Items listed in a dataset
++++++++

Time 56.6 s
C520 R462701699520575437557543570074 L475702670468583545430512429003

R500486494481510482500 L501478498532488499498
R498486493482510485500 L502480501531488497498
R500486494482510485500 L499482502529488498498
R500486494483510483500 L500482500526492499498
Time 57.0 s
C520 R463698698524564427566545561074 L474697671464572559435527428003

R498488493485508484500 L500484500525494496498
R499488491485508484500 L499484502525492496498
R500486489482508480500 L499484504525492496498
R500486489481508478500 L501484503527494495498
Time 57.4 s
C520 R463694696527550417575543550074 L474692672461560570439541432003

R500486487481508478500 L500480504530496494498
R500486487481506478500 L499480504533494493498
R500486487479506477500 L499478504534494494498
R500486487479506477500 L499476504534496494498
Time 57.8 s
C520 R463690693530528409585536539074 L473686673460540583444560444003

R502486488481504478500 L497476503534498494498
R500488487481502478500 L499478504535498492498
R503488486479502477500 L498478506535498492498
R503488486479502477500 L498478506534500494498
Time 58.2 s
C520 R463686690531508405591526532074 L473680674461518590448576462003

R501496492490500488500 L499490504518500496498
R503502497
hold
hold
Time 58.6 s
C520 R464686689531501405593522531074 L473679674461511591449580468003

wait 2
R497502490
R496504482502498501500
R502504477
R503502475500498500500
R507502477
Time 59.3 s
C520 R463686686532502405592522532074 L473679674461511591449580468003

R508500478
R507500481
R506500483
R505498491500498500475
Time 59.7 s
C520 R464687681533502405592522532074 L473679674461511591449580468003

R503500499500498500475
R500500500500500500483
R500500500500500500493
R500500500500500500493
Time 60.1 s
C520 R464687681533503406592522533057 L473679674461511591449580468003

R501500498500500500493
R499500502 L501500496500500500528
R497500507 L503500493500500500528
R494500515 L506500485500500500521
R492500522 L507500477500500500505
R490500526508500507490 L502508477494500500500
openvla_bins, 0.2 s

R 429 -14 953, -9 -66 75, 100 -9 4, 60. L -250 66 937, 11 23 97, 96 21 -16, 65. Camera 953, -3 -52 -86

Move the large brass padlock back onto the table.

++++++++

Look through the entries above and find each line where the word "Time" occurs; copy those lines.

Time 56.6 s
Time 57.0 s
Time 57.4 s
Time 57.8 s
Time 58.2 s
Time 58.6 s
Time 59.3 s
Time 59.7 s
Time 60.1 s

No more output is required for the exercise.